The publication detail shows the title, authors (with indicators showing other profiled authors), information on the publishing organization, abstract and a link to the article in PubMed. This abstract is what is used to create the fingerprint of the publication. If any grants are referenced by the publication, they will be listed here as well.

How NaCl raises blood pressure: a new paradigm for the pathogenesis of salt-dependent hypertension.

Mordecai P Blaustein; Frans H H Leenen; Ling Chen; Vera A Golovina; John M Hamlyn; Thomas L Pallone; James W Van Huysse; Jin Zhang; W Gil Wier (Profiled Authors: W Gil Wier; Jin Zhang; Mordecai P Blaustein; Ling Chen; John M Hamlyn; Thomas L Pallone)

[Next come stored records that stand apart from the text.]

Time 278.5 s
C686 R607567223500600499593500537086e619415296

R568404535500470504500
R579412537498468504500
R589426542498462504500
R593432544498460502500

Dept. of Physiology, Univ. of Maryland School of Medicine, 655 W. Baltimore St., Baltimore, MD, 21201, USA. mblaustein@som.umaryland.edu
American journal of physiology. Heart and circulatory physiology 2012;302(5):H1031-49.

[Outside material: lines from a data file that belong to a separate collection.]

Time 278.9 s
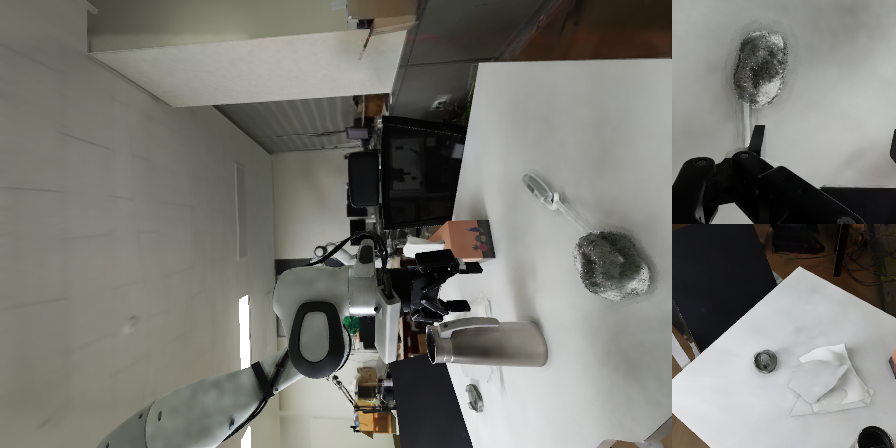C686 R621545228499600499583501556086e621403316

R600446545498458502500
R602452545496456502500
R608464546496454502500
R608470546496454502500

Excess dietary salt is a major cause of hypertension. Nevertheless, the specific mechanisms by which salt increases arterial constriction and peripheral vascular resistance, and thereby raises blood pressure (BP), are poorly understood. Here we summarize recent evidence that defines specific molecular links between Na(+) and the elevated vascular resistance that directly produces high BP. In this new paradigm, high dietary salt raises cerebrospinal fluid [Na(+)]. This leads, via the Na(+)-sensing circumventricular organs of the brain, to increased sympathetic nerve activity (SNA), a major trigger of vasoconstriction. Plasma levels of endogenous ouabain (EO), the Na(+) pump ligand, also become elevated. Remarkably, high cerebrospinal fluid [Na(+)]-evoked, locally secreted (hypothalamic) EO participates in a pathway that mediates the sustained increase in SNA. This hypothalamic signaling chain includes aldosterone, epithelial Na(+) channels, EO, ouabain-sensitive α(2) Na(+) pumps, and angiotensin II (ANG II). The EO increases (e.g.) hypothalamic ANG-II type-1 receptor and NADPH oxidase and decreases neuronal nitric oxide synthase protein expression. The aldosterone-epithelial Na(+) channel-EO-α(2) Na(+) pump-ANG-II pathway modulates the activity of brain cardiovascular control centers that regulate the BP set point and induce sustained changes in SNA. In the periphery, the EO secreted by the adrenal cortex directly enhances vasoconstriction via an EO-α(2) Na(+) pump-Na(+)/Ca(2+) exchanger-Ca(2+) signaling pathway. Circulating EO also activates an EO-α(2) Na(+) pump-Src kinase signaling cascade. This increases the expression of the Na(+)/Ca(2+) exchanger-transient receptor potential cation channel Ca(2+) signaling pathway in arterial smooth muscle but decreases the expression of endothelial vasodilator mechanisms. Additionally, EO is a growth factor and may directly participate in the arterial structural remodeling and lumen narrowing that is frequently observed in established hypertension. These several central and peripheral mechanisms are coordinated, in part by EO, to effect and maintain the salt-induced elevation of BP.